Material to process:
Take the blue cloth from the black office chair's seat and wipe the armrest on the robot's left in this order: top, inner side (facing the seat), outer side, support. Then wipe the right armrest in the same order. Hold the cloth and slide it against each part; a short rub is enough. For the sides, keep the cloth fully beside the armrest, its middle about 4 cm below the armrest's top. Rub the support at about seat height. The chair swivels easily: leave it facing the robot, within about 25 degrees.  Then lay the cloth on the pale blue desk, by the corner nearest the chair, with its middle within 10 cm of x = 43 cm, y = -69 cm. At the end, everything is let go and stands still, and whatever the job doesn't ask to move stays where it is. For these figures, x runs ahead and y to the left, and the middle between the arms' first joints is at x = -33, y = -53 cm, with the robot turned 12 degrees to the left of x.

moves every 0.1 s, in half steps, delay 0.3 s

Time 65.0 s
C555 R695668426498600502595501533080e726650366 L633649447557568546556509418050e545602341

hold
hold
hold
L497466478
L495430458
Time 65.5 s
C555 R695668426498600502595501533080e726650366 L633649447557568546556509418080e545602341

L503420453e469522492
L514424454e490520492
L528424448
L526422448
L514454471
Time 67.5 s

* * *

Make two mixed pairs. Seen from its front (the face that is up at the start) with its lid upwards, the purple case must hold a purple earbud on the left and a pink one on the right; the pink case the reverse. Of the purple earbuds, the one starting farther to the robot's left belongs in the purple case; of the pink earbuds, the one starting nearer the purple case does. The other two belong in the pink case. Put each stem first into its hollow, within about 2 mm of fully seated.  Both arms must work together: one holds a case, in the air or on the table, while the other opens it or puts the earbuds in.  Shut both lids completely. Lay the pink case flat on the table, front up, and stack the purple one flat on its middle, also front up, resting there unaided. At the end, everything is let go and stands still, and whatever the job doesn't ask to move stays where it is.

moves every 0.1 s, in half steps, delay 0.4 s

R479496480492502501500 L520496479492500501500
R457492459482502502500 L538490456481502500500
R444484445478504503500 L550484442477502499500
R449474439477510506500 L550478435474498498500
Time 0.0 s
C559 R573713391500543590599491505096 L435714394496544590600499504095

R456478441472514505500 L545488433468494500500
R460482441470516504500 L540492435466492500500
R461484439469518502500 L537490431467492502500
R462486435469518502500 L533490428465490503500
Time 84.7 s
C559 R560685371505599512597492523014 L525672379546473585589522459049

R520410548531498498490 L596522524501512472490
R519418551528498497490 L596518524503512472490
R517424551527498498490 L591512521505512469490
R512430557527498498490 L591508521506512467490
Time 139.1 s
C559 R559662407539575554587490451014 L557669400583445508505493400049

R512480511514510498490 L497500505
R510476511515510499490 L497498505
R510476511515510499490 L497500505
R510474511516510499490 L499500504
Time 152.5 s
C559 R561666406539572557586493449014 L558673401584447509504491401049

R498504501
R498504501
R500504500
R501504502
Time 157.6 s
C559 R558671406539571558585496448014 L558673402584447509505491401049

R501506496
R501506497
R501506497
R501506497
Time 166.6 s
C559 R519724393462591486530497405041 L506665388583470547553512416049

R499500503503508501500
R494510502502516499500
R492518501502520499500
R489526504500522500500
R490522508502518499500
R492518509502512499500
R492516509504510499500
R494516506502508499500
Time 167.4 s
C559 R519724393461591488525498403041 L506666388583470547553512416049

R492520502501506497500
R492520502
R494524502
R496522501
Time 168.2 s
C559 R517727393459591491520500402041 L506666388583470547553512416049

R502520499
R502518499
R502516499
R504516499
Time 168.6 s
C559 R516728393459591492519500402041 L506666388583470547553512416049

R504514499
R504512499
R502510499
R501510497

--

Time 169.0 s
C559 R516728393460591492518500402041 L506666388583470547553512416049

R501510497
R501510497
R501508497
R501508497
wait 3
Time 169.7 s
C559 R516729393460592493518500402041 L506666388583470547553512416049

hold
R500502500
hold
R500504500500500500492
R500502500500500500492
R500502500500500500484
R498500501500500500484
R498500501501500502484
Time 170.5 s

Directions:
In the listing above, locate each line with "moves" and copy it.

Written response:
moves every 0.1 s, in half steps, delay 0.3 s
moves every 0.1 s, in half steps, delay 0.4 s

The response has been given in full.